A common children’s illness, causing a temporary hearing loss, is glue ear.
The development of glue ear is sometimes brought on by an ear infection. If your child’s behaviour is unusual after a cold or flu, you should suspect that your child may have acquired glue ear. Children with allergies or a genetic condition, such as Down’s syndrome, are also susceptible to glue ear.
Look for changes in behaviour; your child not responding when you call their name can be an indictor of glue ear. Sometimes children with glue ear are mistaken for being naughty because often the child is frustrated, tired and lacks concentration. Children with glue ear may become disruptive at school if they do not get extra support.
What is glue ear?
Glue ear occurs when fluid builds up in the middle part of the ear. For the ear to function normally, this area needs to be kept full of air because vibrations need to pass through the middle ear to the inner ear.
The Eustachian tube, running from the middle ear to the back of the throat, allows air to enter the middle ear. In children, the Eustachian tube is not as wide as an adult’s Eustachian tube and can easily become blocked. When this happens, cells lining the middle ear produce fluid, causing glue ear.
Your doctor can tell you whether or not your child has glue ear after a simple examination.
As glue ear is often brought on with a heavy cold or flu, usually the glue ear will clear up after the cold has gone.
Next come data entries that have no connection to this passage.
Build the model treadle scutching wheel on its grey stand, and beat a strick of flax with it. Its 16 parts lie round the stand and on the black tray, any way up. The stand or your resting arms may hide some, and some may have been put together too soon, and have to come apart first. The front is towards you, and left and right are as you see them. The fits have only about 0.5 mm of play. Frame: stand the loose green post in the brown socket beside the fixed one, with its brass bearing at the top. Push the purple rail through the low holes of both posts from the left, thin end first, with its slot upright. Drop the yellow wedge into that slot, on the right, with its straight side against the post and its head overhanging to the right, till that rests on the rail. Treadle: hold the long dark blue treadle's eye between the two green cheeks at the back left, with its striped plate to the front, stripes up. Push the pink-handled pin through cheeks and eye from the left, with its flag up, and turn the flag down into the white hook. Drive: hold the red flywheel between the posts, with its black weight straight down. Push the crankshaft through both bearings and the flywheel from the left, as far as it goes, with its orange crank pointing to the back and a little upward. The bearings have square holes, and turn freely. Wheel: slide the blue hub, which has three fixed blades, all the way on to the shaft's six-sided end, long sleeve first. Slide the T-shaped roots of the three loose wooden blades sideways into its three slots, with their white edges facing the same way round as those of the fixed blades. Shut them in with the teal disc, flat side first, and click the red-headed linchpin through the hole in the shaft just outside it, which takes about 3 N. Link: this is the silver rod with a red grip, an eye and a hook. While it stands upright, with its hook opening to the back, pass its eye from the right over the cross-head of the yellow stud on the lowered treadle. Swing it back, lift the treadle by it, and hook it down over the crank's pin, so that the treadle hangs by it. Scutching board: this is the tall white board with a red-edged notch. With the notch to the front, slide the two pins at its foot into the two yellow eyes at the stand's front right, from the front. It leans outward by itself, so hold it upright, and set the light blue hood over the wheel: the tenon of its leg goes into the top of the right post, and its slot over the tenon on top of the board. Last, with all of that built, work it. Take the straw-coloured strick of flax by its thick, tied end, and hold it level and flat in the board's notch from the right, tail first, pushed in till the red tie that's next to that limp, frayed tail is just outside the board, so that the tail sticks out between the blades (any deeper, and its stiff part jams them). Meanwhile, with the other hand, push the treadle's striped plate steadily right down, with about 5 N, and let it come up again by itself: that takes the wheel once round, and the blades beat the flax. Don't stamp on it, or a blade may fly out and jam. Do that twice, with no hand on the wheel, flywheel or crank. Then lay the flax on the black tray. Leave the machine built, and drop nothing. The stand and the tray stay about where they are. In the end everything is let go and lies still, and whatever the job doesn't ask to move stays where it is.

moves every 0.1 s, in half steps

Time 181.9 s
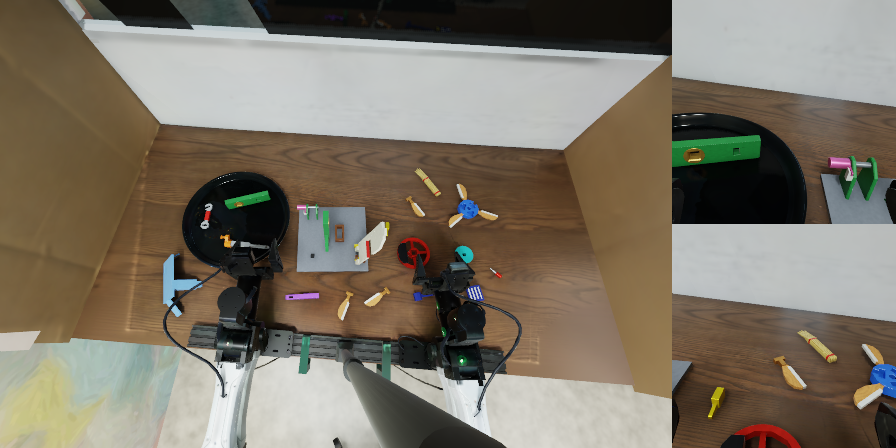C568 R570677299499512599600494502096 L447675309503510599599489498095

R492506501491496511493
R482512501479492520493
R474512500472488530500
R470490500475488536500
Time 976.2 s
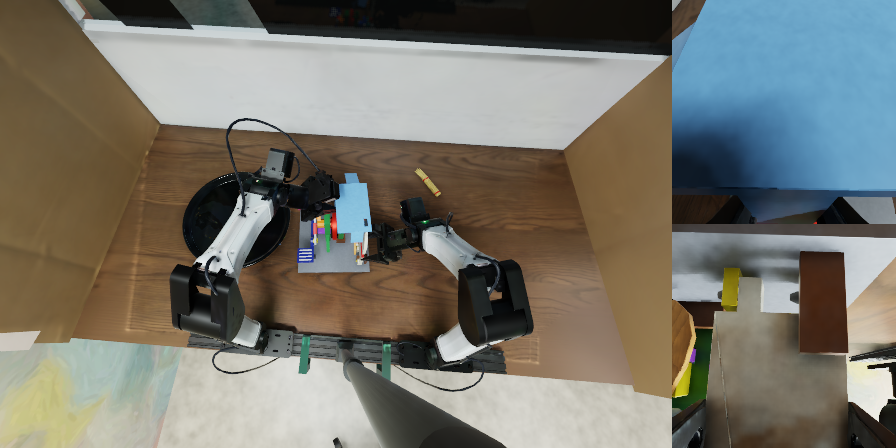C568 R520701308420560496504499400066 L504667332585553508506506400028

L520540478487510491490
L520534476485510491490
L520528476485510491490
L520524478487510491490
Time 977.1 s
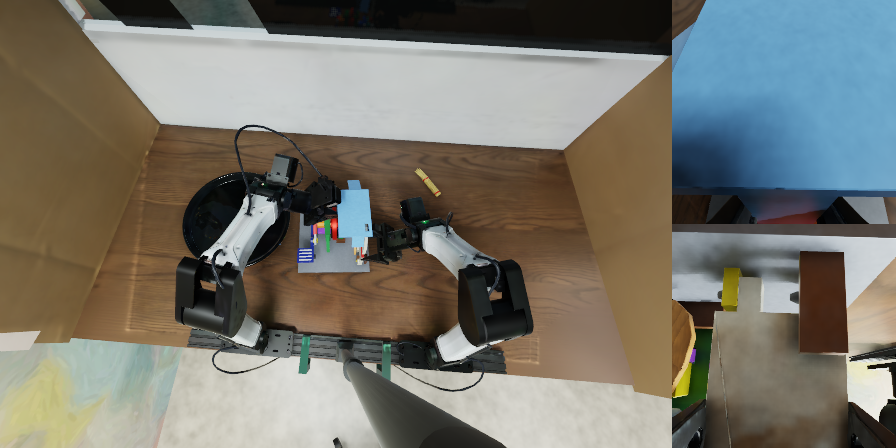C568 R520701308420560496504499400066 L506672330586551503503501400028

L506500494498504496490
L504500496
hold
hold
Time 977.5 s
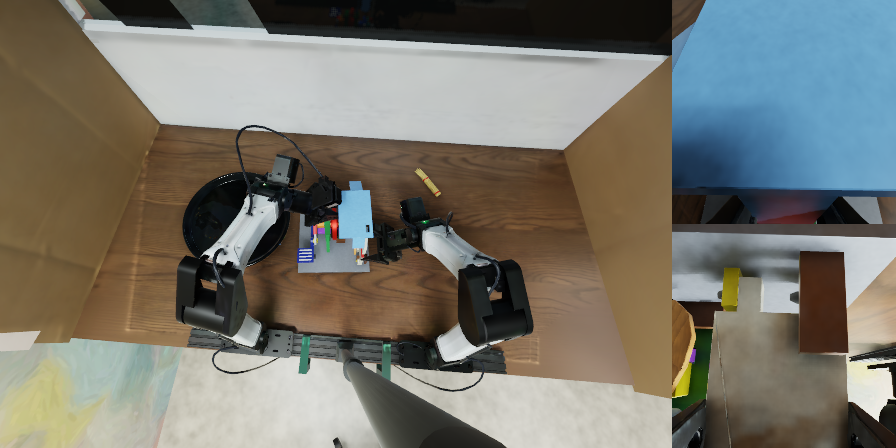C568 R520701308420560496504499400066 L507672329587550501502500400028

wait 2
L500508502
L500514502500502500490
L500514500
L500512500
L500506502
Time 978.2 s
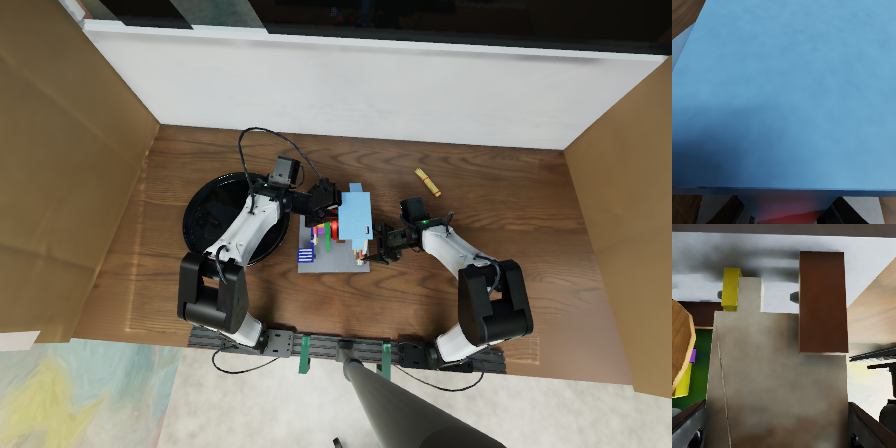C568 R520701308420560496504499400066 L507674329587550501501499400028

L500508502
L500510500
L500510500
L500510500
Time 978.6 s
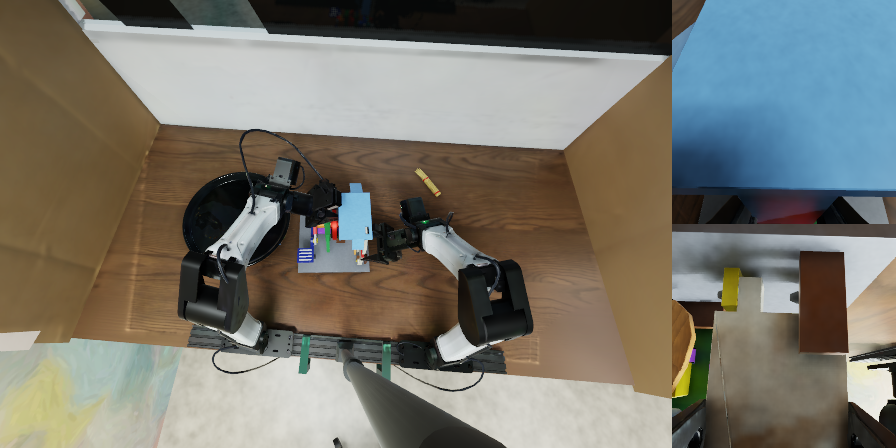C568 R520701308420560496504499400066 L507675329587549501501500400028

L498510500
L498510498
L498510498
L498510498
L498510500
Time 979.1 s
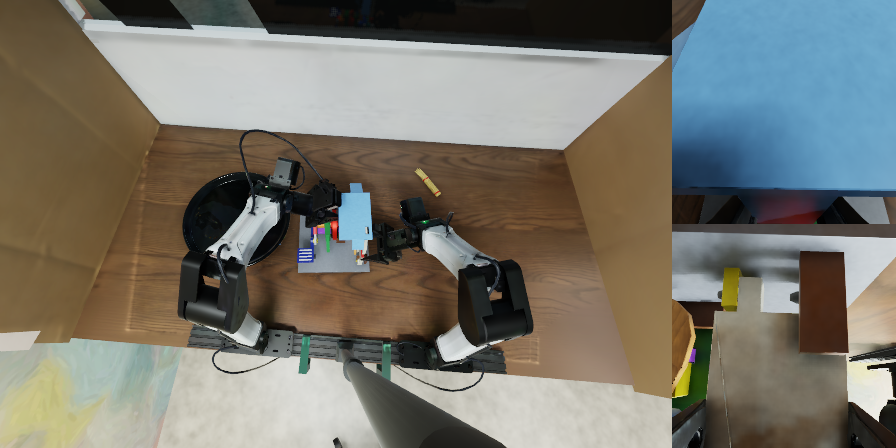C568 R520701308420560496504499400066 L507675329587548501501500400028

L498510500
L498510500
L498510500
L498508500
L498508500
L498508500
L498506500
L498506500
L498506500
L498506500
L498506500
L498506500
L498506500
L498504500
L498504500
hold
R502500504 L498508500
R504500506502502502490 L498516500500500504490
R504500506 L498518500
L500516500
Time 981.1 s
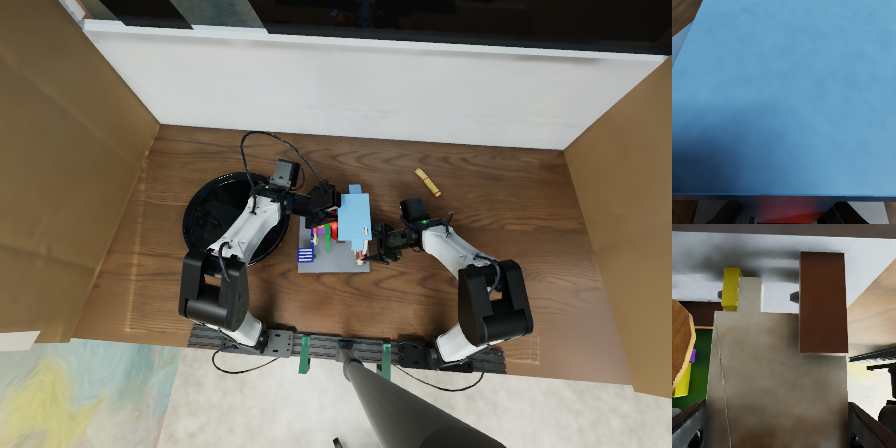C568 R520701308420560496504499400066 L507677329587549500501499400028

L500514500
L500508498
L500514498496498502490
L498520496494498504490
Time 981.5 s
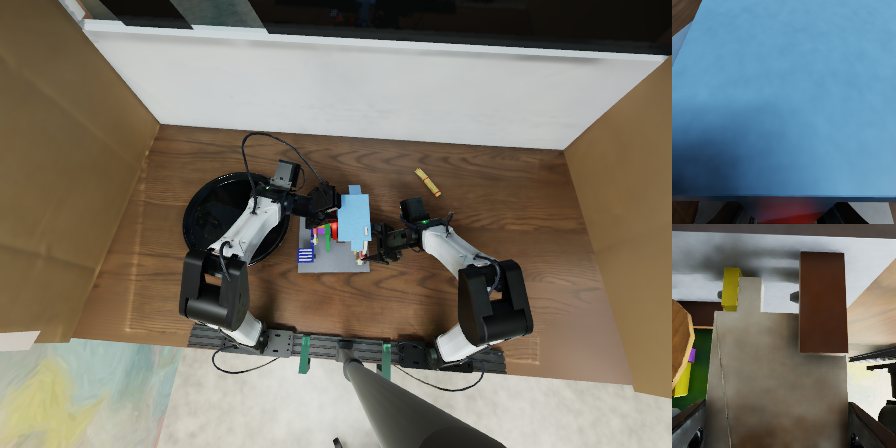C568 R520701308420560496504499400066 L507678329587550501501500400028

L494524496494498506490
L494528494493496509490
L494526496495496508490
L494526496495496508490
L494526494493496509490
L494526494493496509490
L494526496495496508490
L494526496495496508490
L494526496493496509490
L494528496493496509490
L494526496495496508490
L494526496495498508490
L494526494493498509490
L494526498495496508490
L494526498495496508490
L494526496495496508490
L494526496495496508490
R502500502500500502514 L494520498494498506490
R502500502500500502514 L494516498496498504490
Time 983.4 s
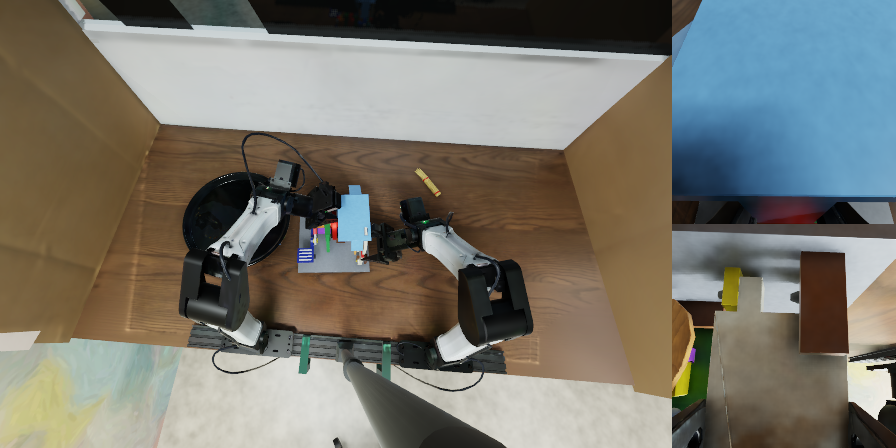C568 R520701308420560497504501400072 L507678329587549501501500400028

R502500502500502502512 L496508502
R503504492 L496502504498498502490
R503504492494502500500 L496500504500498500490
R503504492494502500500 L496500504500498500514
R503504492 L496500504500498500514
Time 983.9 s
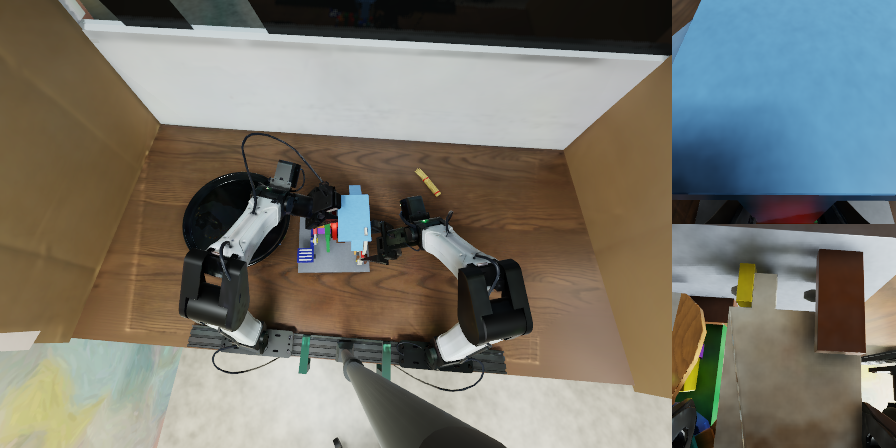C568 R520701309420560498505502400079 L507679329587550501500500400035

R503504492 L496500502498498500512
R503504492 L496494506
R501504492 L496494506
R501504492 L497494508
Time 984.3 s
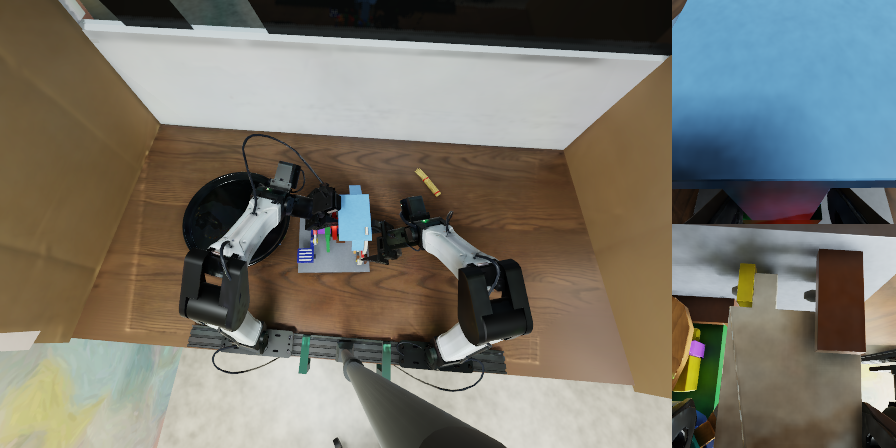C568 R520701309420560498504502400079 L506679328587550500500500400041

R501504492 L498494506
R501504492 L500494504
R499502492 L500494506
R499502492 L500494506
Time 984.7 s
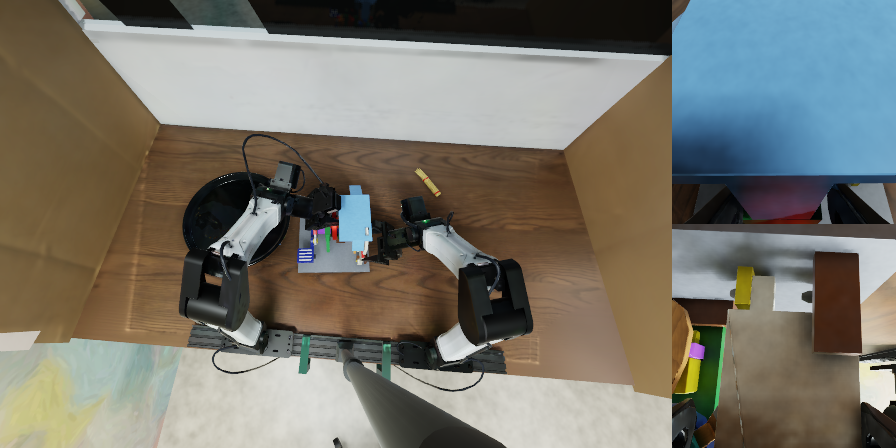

If the glue ear is particularly painful or infected a case of antibiotics can be prescribed. In most cases your doctor will wait for a while to see if the glue ear clears up by itself. The ear, nose and throat clinic at your local hospital will be able to assist if symptoms persist.
A further test may be performed for further investigation. A tympanometry measures how well the eardrum can move. A hearing test may also be required to measure the extent of how the condition is affecting your child’s hearing.
It may be suggested that a period of up to three months is used to monitor the ear. Over time, glue ear will clear up for most children. If it does not, intervention may be required.
When glue ear does not clear up
By undergoing an operation, the fluid in the ear can be drained away. Plastic tubes called grommets can be fitted into the eardrum, which allow air to circulate and stop the build-up of excess fluid.
This is a short operation requiring a general anaesthetic. The surgeons may consider it best to remove your child’s adenoids. Adenoids are glands that can become infected and swollen. The surgeons can tell you more about this procedure.
Grommets are not meant to stay permanently within the ear; usually they are pushed out when the eardrum heals. Sometimes the fluid can return, and grommets can be considered once again.
The purpose of ear wax is to protect and lubricate the ear. Wax is usually removed as skin lining the ear moves outwards, taking the wax with it. Wax production is variable from person to person. Internal removal of ear wax should not be necessary for children.